Published: 9 November 2007

Abstract

Background

The Cuban HIV/AIDS epidemic has the lowest prevalence rate of the Caribbean region. The objective of this paper is to give an overview of the HIV/AIDS epidemic in Cuba and to explore the reasons for this low prevalence.

Methods

Data were obtained from the Cuban HIV/AIDS programme established in 1983. This programme has an extensive adult HIV testing policy, including testing of all pregnant women. HIV and AIDS cases have been recorded since 1986. Persons found to be HIV-positive are interviewed on their sexual behaviour and partners. Tracing and voluntary testing of these partners are organised. Epidemiological description of this epidemic was obtained from analysis of this data set. Using elementary mathematical analyses, we estimated the coverage of the detection system (percentage of HIV-positive adults detected) and the average period between HIV infection and detection. Estimated HIV prevalence rates were corrected to account for the coverage.

Results

HIV prevalence has increased since 1996. In 2005, the prevalence among pregnant women was 1.2 per 10,000 (16/137000). Estimated HIV prevalence among 15- to 49-year-olds was 8.1 per 10,000 (4913/6065000; 95%CI: 7.9 per 10,000 – 8.3 per 10,000). Most (77%) of the HIV-positive adults were men, most (85.1%) of the detected HIV-positive men were reported as having sex with men (MSM), and most of the HIV-positive women reported having had sex with MSM. The average period between HIV infection and detection was estimated to be 2.1 years (IQR = 1.7 – 2.2 years). We estimated that, for the year 2005, 79.6% (IQR: 77.3 – 81.4%) of the HIV-positive persons were detected.

Conclusion

MSM drive the HIV epidemic in Cuba. The extensive HIV testing policy may be an important factor in explaining the low HIV prevalence.
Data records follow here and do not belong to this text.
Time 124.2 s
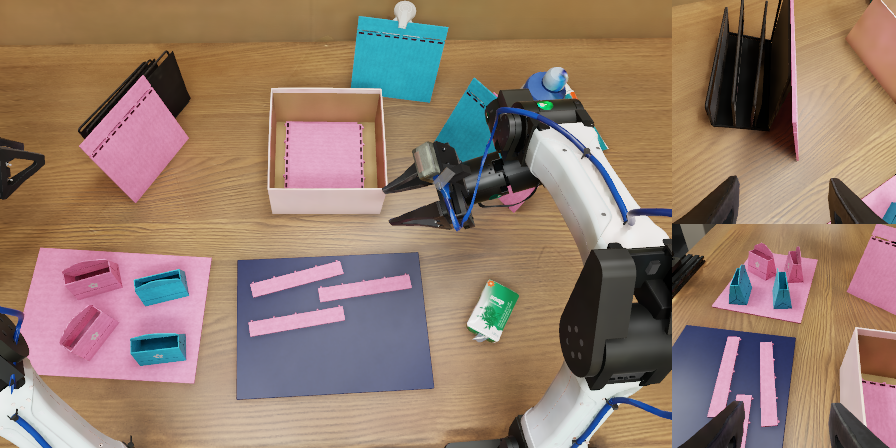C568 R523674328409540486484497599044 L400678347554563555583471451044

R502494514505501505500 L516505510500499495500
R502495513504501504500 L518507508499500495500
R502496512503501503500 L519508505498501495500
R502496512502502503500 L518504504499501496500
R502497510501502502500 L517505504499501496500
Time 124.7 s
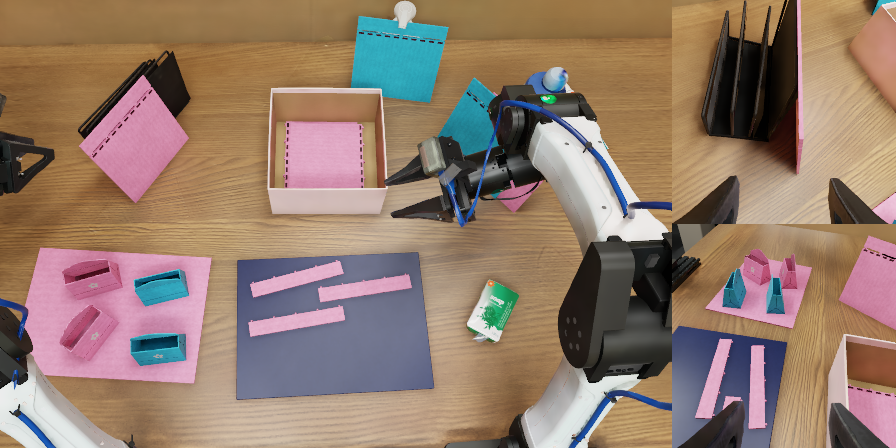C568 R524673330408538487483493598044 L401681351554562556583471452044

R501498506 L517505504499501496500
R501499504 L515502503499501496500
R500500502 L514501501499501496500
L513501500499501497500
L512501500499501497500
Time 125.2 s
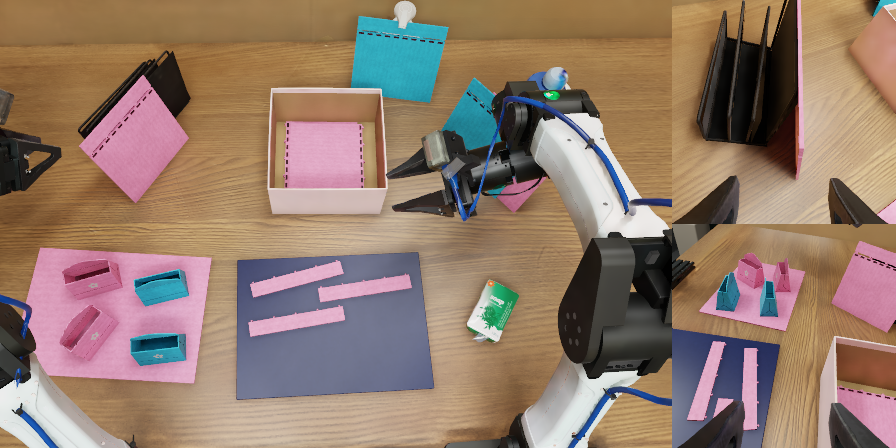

To reduce the HIV epidemic in Cuba, the epidemic among MSM should be addressed. To understand this epidemic further, data on sexual behaviour should be collected. Now that antiretroviral therapy is more widely available, the Cuban policy, based on intensive HIV testing and tracing of partners, may be considered as a possible policy to control HIV/AIDS epidemics in other countries.